I compiti che vorrei

Natale è alle porte, le vacanze stanno per iniziare e tutti siamo in piena “agitazione da compiti per le vacanze”. Sui vari siti e blog spuntano articoli a decine, i guru della didattica si sprecano in saggi e spiegazioni e così, giusto per placare il mio complesso di inferiorità da editor, anche io dico la mia!

Da un lato abbiamo chi sostiene la necessità dei compiti, con le seguenti ragioni:

#1 I compiti delle vacanze allenano al sacrificio, alla sopportazione della fatica necessaria nella vita

Questa è assurda, ma per davvero. Quando desidero qualcosa, quando ho un obiettivo, non vivo il sacrifico negativamente. Lo sportivo non ha paura di faticare nei suoi allenamenti, così come il bambino, quando si impegna per un fine, da fondo alle sue riserve di energia. Secondo me non ci si allena a sacrificarsi. Chi sostiene questa teoria secondo me vive una vita terribilmente infelice e desidera ardentemente che qualcuno condivida la stessa sorte.

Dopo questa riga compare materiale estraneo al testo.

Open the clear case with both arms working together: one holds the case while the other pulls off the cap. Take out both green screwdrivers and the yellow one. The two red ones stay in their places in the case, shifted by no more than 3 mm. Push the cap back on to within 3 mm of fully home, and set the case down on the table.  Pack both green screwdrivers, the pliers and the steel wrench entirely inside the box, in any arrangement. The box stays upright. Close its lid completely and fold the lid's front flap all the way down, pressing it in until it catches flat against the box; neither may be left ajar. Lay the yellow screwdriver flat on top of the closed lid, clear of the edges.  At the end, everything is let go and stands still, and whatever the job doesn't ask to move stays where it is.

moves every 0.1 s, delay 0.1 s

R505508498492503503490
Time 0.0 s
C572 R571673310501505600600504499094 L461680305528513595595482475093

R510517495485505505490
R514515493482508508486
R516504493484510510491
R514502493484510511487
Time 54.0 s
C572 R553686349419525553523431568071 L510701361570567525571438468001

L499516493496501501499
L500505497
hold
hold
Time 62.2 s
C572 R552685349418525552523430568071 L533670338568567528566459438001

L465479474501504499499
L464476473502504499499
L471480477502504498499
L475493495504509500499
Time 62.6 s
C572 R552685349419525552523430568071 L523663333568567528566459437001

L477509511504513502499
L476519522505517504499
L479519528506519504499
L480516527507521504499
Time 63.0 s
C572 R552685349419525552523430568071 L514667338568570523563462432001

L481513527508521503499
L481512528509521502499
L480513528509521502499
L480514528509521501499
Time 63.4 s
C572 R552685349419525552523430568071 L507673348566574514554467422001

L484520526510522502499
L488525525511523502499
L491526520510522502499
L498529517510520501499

#2 I compiti delle vacanze servono a non dimenticare quello che si è fatto

Infatti, risolvere dieci espressioni tra un panettone e l’altro, scartando i regali, con l’aiuto di calcolatrice, formulario, fratellone/sorellona di turno e perché no del parentado intero è un esercizio formidabile! Chi sostiene questa teoria è semplicemente ingenuo.

#3 I compiti delle vacanze servono a far studiare chi non ha studiato durante l’anno

Perché chi non ha studiato da settembre a dicembre si metterà per certo sui libri il giorno di Natale. Questi oltre che ingenui non hanno capito nulla della natura umana.

#4 Far leggere un libro durante le vacanze farà amare la lettura

Odio leggere libri scelti da altri, tanto adesso quanto da bambino. Il punto 4 è vero al contrario signori: costringete un ragazzo a leggere un libro e sarà l’ultimo della sua vita (l’ho mai detto che in Italia leggiamo pochissimo? Sarà che troppi insegnanti la pensano così?!)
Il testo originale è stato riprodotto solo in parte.